DollarAkshay · May 6, 2018, 12:16am

In gold league, the MightyCarlo boss always plays a different game even when you click Replay in Same Conditions.

This actually confused me and I thought it was my bot that was doing some randomization, turns out it was MightCarlo. I understand MontaCarlo Tree Search is a randomized algorithm, but it would be nice if the bot used the RandomSeed given by the environment.

inoryy · May 6, 2018, 7:13am

That’s not possible. What Maxime could do is lock the bots seed to some constant, but even then the behavior would wildly change due to varying number of instructions it’ll be able to fit in his time limit (30ms I believe?).

What helped me get out of gold was focus on other players in top10, ensuring my bot could sustain at least 50% winrate vs everybody. High winrate vs MightyCarlo fell out naturally from that goal.

perseverent · May 15, 2018, 5:42am

I am trying to learn MCTS with this bot contest. How many simulations per turn would be necessary to be able to beat MightyCarlo boss, considering that he is doing probably the same thing by looking at the name.

Magus · May 15, 2018, 6:11am

If MightyCarlo is the gold boss, i reached legend with 25k rollouts at the second turn.

perseverent · May 15, 2018, 7:47am

Thanks @Magus. Yes I was talking about the gold boss. I have only 5k rollouts in the second turn, but I noticed the tree has 13k nodes. I was thinking I save time if I expand a leaf with all possible moves. It turns out, most of my leaf nodes will never benefit from a rollout. That or I have a bug.

perseverent · May 15, 2018, 7:54am

Does anybody have any idea what to do with the time in the first turn? In the moment I do not use it. I feel this is such a waste but at the same time it’s like getting 1h for the first move in chess, and after that 30sec for all other moves. In chess you play fast in the beginning to save time for later.

Magus · May 15, 2018, 8:04am

In the first turn i create 5000000 nodes. I don’t want to use new ou delete later in the code because it’s slow.

Then if i’m the first player, i hardcode the (4,4) move and i let the MCTS do its job. I keep my tree between turns so when i’m playing at turn 2 my tree is already filled with the first turn calculation.

If i’m player 2, i also hardcode a move but only if my opponent played in (4,4).

perseverent · May 15, 2018, 8:24am

Thanks @Magus. Now I have a clear target.

perseverent · May 25, 2018, 5:57am

I can confirm @Magus claim. Once you can get 25k rollouts at second turn in a consistent manner, you will beat the gold boss MightyCarlo.

perseverent · May 25, 2018, 6:02am

If anybody wants to try MCTS, you can get to legend just with the vanilla algo. All you have to do is to optimize the hell out of the code.

perseverent · May 25, 2018, 6:42am

Ideas for optimization:
1.calculating the table where next player has to move, once you know the last move. There are 9 TTT tables and 9 possible moves (if you always consider the move relative to the table).
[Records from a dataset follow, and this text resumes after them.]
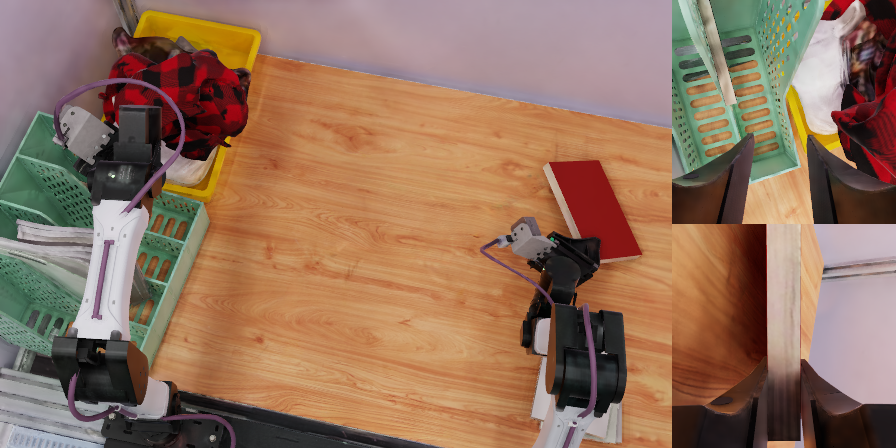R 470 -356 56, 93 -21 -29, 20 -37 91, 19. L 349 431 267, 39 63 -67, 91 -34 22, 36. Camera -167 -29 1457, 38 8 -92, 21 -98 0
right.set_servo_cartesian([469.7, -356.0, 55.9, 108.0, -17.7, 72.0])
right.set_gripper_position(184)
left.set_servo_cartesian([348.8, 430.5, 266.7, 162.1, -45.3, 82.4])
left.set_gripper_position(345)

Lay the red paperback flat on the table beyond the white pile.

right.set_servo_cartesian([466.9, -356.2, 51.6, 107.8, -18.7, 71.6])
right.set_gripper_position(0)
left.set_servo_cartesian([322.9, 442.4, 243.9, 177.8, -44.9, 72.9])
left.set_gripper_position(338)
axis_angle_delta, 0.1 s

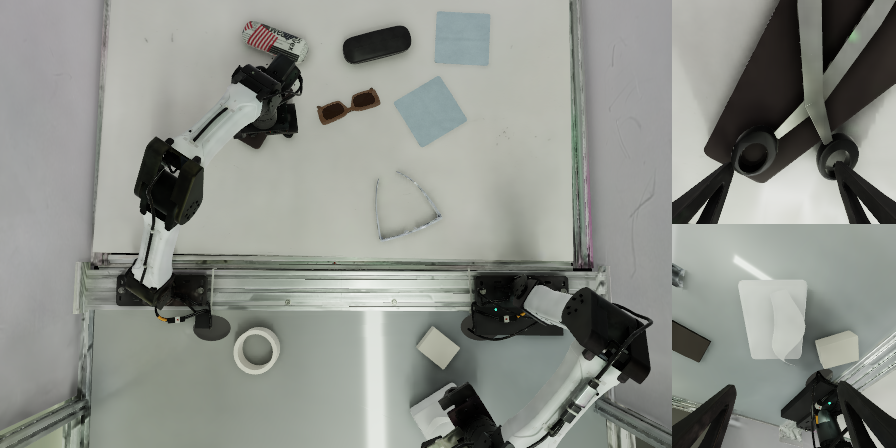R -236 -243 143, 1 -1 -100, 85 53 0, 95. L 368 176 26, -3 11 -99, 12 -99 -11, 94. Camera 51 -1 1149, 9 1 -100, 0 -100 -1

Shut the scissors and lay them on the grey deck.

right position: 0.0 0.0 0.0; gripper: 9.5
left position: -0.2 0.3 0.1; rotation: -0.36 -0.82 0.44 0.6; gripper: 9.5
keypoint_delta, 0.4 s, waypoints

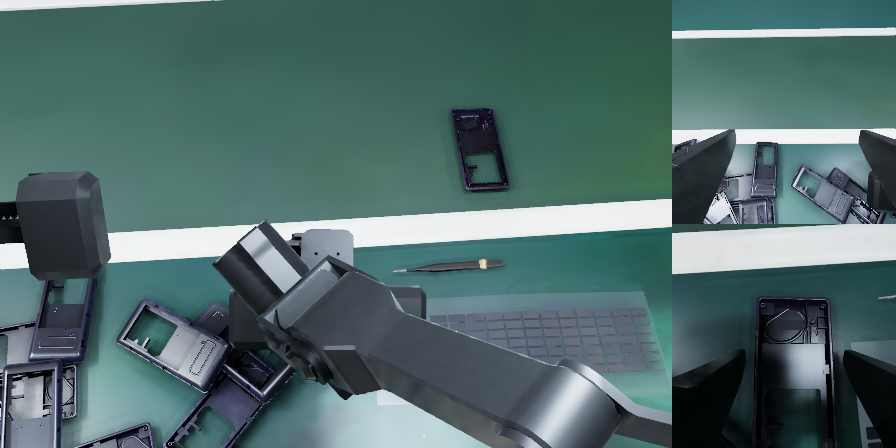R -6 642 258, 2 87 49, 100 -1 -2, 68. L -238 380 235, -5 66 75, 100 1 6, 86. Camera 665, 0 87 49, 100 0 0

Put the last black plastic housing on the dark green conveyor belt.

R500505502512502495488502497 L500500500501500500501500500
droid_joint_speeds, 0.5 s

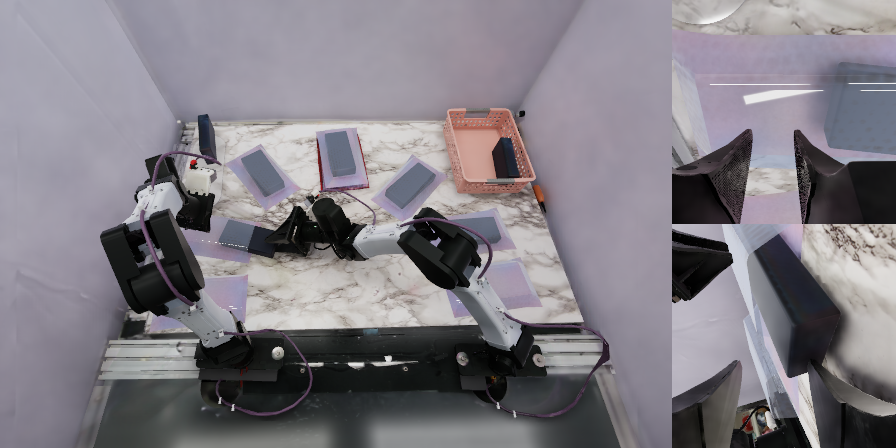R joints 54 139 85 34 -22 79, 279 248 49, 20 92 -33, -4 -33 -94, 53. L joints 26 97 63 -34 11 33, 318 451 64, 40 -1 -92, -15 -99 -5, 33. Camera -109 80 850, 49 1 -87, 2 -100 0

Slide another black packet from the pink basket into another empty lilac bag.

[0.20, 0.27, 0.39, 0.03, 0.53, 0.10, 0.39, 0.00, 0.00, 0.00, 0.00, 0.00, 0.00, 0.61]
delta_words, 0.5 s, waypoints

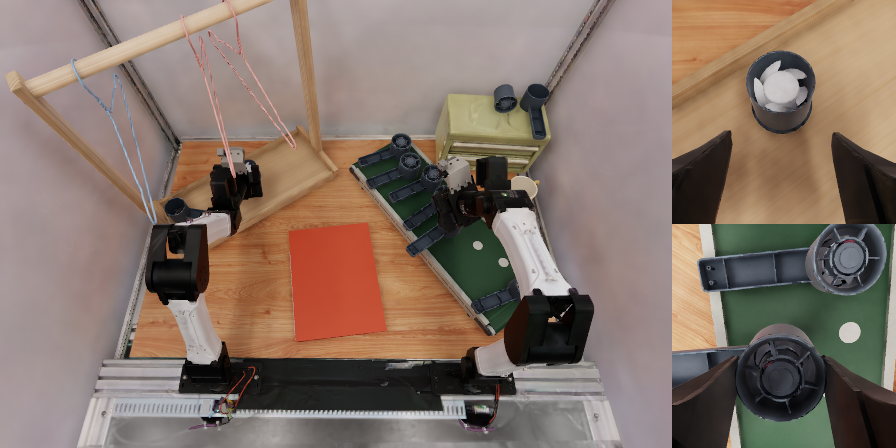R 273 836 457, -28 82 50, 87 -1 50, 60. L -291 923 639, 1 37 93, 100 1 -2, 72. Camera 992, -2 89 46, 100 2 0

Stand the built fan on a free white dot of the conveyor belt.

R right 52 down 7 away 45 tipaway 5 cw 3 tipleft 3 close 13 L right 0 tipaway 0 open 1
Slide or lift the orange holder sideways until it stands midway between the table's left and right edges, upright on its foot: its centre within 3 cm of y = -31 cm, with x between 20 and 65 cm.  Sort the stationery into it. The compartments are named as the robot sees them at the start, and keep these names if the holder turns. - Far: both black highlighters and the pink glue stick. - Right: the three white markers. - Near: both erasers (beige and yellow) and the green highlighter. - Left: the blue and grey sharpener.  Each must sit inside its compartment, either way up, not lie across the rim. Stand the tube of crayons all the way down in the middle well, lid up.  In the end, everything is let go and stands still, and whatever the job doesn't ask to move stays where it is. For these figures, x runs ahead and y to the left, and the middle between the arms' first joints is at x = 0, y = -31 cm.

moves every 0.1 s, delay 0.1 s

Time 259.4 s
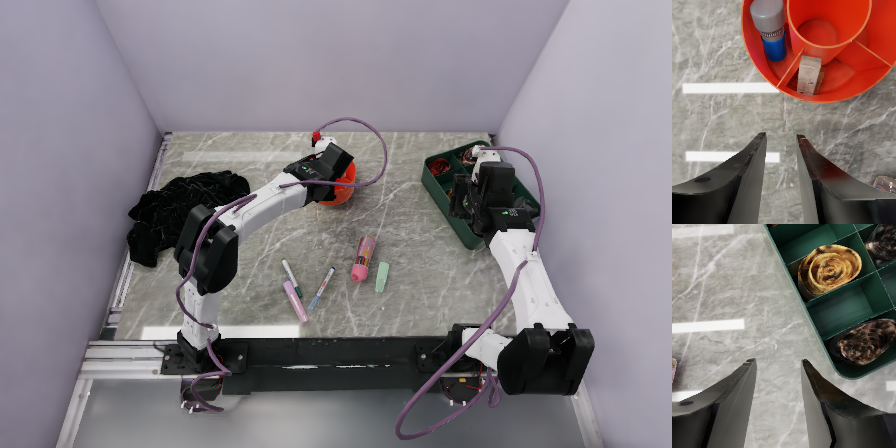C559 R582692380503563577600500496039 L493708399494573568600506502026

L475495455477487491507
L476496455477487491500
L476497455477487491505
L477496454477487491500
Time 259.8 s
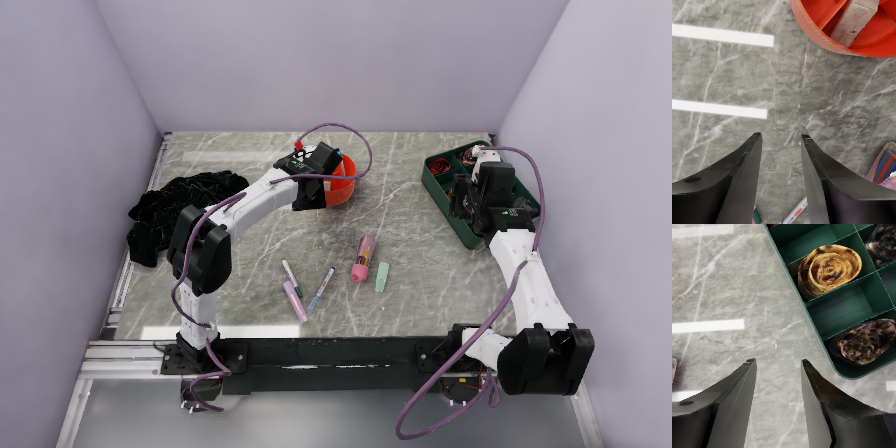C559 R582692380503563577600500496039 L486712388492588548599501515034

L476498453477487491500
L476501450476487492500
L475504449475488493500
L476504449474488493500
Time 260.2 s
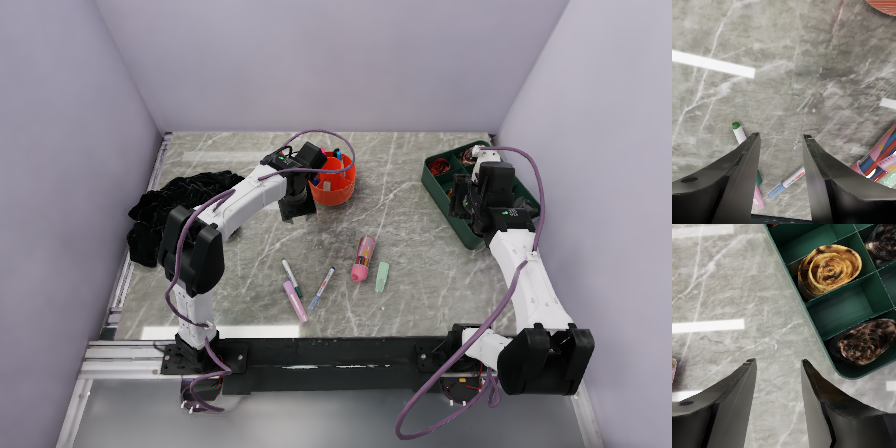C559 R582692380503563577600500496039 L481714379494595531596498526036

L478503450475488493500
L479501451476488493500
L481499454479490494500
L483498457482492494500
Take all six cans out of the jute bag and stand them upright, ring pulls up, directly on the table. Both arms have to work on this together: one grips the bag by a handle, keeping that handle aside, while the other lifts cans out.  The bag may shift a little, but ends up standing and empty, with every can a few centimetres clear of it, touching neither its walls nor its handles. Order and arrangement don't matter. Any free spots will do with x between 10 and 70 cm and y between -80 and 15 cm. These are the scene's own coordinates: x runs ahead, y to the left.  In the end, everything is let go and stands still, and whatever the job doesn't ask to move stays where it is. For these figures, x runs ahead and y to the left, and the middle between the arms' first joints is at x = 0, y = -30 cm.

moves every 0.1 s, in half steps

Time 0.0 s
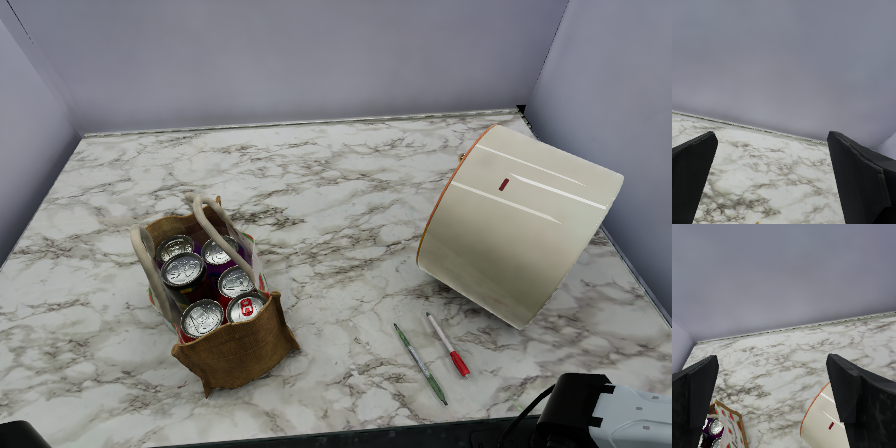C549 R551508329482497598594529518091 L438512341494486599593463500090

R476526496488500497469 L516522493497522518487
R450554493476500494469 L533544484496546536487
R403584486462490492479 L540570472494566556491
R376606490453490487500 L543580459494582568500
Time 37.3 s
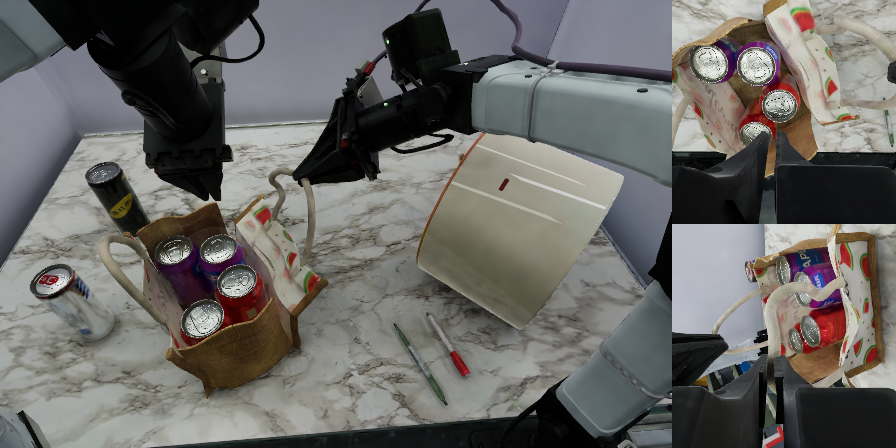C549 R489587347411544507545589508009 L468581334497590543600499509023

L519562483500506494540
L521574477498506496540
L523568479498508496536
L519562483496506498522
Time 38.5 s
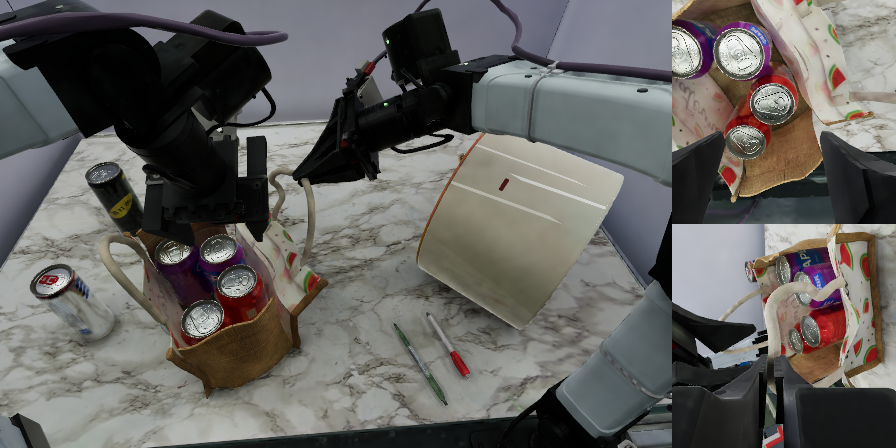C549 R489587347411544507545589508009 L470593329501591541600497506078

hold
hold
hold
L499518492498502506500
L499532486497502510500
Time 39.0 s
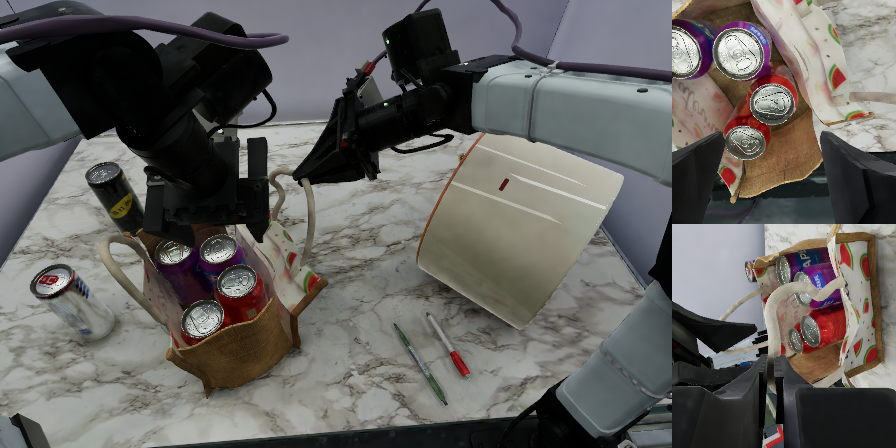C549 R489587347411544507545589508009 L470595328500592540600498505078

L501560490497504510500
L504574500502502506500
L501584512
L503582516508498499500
So if last move was move no.7 (in what table was that it’s not important) than the next move has to be made in table no. 7.
2.using bitboards for memory representation of the tables. I found a very interesting idea here for testing a win if you use bitboards: https://www.youtube.com/watch?v=5t5jzkO0t7w (it’s in German but you will get the point)
3.if you go the bitboard route I can recommend the following site: https://graphics.stanford.edu/~seander/bithacks.html
4.try to have lookup tables for things you use often.